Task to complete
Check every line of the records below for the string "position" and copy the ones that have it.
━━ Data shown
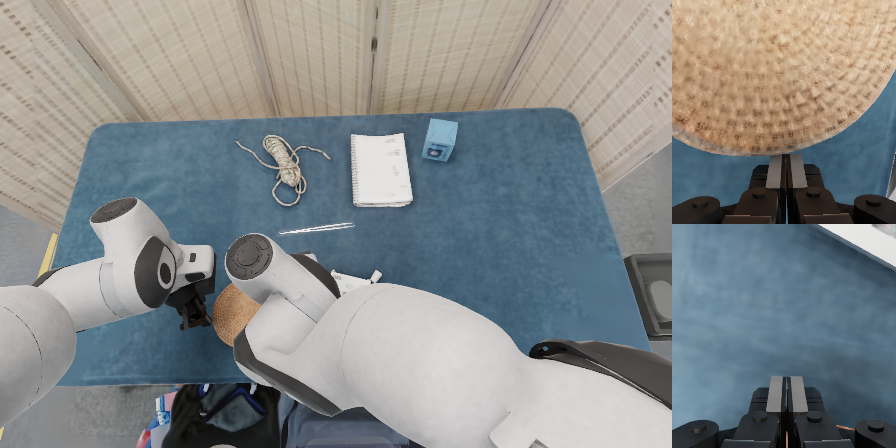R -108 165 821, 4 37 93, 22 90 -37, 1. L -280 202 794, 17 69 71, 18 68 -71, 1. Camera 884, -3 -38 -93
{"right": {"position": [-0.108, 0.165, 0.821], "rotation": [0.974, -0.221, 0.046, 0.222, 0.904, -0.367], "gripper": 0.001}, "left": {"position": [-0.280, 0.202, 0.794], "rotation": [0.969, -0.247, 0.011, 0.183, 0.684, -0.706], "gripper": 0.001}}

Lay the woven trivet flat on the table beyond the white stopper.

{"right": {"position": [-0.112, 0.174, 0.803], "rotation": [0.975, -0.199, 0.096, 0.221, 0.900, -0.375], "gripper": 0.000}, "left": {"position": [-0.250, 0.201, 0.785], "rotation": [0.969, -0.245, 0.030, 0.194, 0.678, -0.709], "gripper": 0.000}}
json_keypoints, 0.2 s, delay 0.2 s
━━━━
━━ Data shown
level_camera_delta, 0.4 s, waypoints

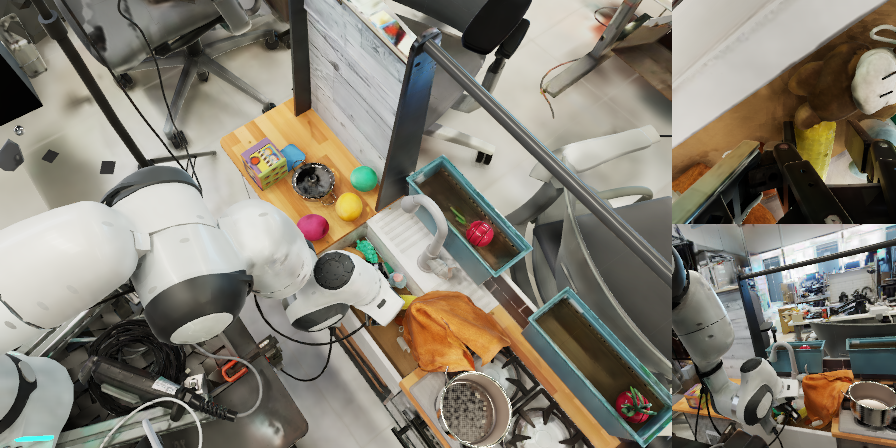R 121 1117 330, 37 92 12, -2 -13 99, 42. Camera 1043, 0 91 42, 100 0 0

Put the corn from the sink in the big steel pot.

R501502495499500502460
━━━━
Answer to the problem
{"right": {"position": [-0.108, 0.165, 0.821], "rotation": [0.974, -0.221, 0.046, 0.222, 0.904, -0.367], "gripper": 0.001}, "left": {"position": [-0.280, 0.202, 0.794], "rotation": [0.969, -0.247, 0.011, 0.183, 0.684, -0.706], "gripper": 0.001}}
{"right": {"position": [-0.112, 0.174, 0.803], "rotation": [0.975, -0.199, 0.096, 0.221, 0.900, -0.375], "gripper": 0.000}, "left": {"position": [-0.250, 0.201, 0.785], "rotation": [0.969, -0.245, 0.030, 0.194, 0.678, -0.709], "gripper": 0.000}}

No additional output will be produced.